The U.S. Cybersecurity and Infrastructure Security Agency added CVE 2026 28318 to its Known Exploited Vulnerabilities catalog, citing evidence that the issue is being used in the wild to crash exposed Serv-U instances, and has urged organizations to apply the vendor’s updates by specified deadlines.

The three June flaws create vulnerabilities across three distinct layers of enterprise environments that are commonly reachable from the internet or semi-trusted networks: Android devices are widely used in both bring-your-own-device and corporate-owned environments, while Cisco Unified CM underpins voice and collaboration infrastructure in many enterprises and public-sector organizations. Serv-U is deployed to handle secure file transfers between internal systems and external partners and often sits at or near the network edge.

The trio’s disclosure comes as Verizon’s 2026 Data Breach Investigations Report reported a notable shift: for the first time in the report’s 19-year history, exploitation of software vulnerabilities has overtaken stolen credentials as the most common initial access vector in breaches. Verizon and commentators on the report highlight that exploited vulnerabilities now account for roughly 31% of initial access paths, surpassing the share attributed to credential theft and reuse.

The consensus of the DBIR findings also points to a growing focus by attackers on externally exposed services and appliances, including VPNs, file transfer systems, unified communications platforms, and other Internet-facing infrastructure. The combination of automated scanning, the availability of exploit code, and delays in patching is cited as a factor in the rise of vulnerability exploitation as a preferred entry method.

Mitigation and defense

Security advisories related to the June flaws emphasize the importance of promptly applying vendor patches and updates. Google’s bulletin instructs users and administrators to move devices to the June 2026 patch level or later. Cisco’s guidance provides fixed software releases for Unified CM and Unified CM Session Management Edition and recommends that customers upgrade to remediated versions as soon as practical. SolarWinds has directed Serv-U customers to install the updated release and has documented the conditions under which the vulnerability can be triggered, while CISA’s listing of CVE 2026 28318 in the Known Exploited Vulnerabilities catalog makes remediation a time-bound requirement for many U.S. federal agencies.

In addition to software updates, some advisories and third-party commentary recommend interim mitigations where immediate patching is not possible. These include restricting network access to affected services, placing them behind reverse proxies or application firewalls, and tightening authentication and logging on related systems. Enterprises are also being advised to verify their inventories of Android devices, unified communications deployments, and file transfer servers to ensure that all relevant assets receive the necessary updates and that no legacy or shadow systems remain exposed.
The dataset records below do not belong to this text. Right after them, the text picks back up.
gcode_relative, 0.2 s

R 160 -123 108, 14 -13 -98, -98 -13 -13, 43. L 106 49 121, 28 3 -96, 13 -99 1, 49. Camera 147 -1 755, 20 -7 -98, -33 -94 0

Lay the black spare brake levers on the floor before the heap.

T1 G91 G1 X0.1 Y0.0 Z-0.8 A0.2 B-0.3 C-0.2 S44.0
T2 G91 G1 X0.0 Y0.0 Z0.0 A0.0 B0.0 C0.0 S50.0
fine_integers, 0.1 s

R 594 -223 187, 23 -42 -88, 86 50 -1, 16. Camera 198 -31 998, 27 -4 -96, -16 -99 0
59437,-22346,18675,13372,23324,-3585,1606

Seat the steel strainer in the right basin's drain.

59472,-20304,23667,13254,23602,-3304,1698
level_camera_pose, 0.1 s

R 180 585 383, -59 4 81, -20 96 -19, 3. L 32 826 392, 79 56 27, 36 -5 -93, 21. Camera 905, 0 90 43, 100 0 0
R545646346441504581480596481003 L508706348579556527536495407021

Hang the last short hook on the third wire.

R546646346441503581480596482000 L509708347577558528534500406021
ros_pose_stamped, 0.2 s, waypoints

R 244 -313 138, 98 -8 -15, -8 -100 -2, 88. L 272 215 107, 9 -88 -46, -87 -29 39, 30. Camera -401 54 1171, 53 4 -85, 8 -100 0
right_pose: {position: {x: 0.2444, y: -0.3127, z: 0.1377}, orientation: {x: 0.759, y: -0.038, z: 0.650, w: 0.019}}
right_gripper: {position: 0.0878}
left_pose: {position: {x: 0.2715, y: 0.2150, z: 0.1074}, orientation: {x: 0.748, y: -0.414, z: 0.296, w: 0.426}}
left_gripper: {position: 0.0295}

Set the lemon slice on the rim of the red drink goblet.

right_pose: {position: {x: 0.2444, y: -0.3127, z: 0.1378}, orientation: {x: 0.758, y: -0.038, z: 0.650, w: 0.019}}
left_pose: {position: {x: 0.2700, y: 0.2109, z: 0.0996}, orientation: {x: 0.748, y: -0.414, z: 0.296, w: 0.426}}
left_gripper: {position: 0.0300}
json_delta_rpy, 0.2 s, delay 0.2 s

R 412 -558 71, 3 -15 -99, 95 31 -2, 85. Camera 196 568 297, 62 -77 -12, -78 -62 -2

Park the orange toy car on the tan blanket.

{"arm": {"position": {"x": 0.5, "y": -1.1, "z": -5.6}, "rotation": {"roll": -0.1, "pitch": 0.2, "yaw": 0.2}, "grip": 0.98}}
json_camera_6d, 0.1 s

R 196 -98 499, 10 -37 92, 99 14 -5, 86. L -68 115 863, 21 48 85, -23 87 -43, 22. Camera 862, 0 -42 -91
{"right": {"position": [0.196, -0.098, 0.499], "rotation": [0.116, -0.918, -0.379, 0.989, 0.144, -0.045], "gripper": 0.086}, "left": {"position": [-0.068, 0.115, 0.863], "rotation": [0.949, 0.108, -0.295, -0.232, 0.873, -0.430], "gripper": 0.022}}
Vendors and security organizations continue to publish technical details, detection guidance, and indicators associated with these vulnerabilities and their exploits. As information evolves, enterprises will be forced to adjust their patching priorities and monitoring strategies.

“Get your testing and patching in order now, the tsunami is already here,” Storms said. “There is no clever new answer here. It is the oldest one in the book. Patch your stuff. We are back to 2004 again, except this time the bug pile refills itself. AI has made finding flaws cheap and nearly endless, so the queue that already broke us is about to get much bigger,” he concluded.